Рыжий фей (СИ) - Моксякова Елена
— Что случилось?
— Погоди. Меня кое-что беспокоит, — сказала я серьёзно и села, глядя ему в глаза. — Я не могу понять одну вещь. Почему пламя отдалось мне?
— Ну, кто его знает? Древняя магия иногда странно себя ведёт. Может, потому что мы не люди. Или потому что мы сдуру стали брать его одновременно…
— Но ведь чтобы получить пламя, нужна королевская кровь, не так ли?
— Насколько я знаю, да. Но кто может на самом деле знать, в ком она намешана? Вылез у тебя какой-нибудь ген. Может, кто-то из твоих предков и правда был королём. Мало ли, от прохожего молодца. Нет, я не хочу обидеть твоих многоуважаемых предков, но…
— Это, конечно, возможно. После революции в нашей стране возникло много путаницы. Да короли тоже люди. Однако у нас последний король, царь то есть, жил поколения за четыре до меня. Поэтому всё это мне не нравится.
— На что ты намекаешь?
— Да я не намекаю. Я прямо спрашиваю. А что если мы с тобой родственники?

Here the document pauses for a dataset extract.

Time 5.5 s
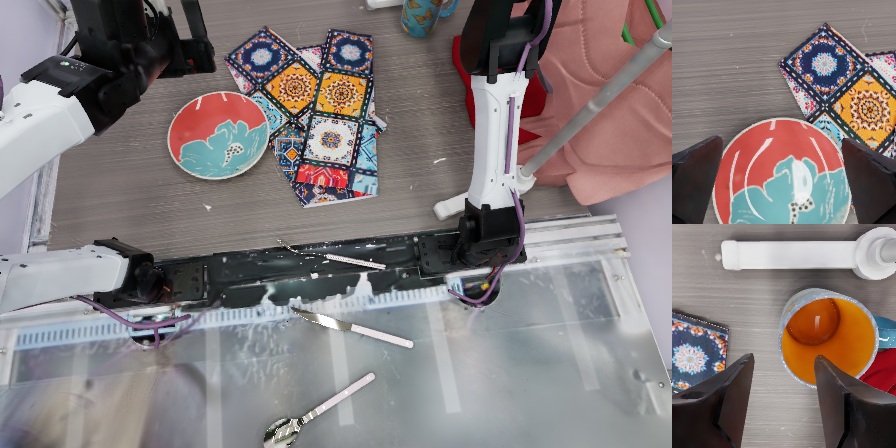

— С какого ещё перепугу? Я что, единственной на свете из королевской семьи и мы росли с тобой в одном городе?
— С такого перепугу, что пока я не выясню, откуда у меня королевская кровь, все монархи — мои потенциальные родственники.
— Не смеши меня! Что за паранойя? Даже если бы мы были родственниками, то уж точно очень-очень дальними. Фейской крови в тебе нет, а насколько я знаю своих родственников по отцовской линии… Короче, это невозможно!

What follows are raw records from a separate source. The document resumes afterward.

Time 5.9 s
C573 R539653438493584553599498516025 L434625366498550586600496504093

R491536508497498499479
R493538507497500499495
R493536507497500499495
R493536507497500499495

— Может, и невозможно, но мне всё равно от этого как-то неуютно.
— И что теперь, больше никакого секса, пока ты не проверишь свою бредовую гипотезу? Ещё интересно, как ты это собираешься делать…
— Не вижу в ней ничего бредового! — возмутилась я. — Это слишком большой риск!
— Но мы же всё равно как-то трахались до сего дня!
— Но мы же не знали, а теперь знаем! Как это знание отменить?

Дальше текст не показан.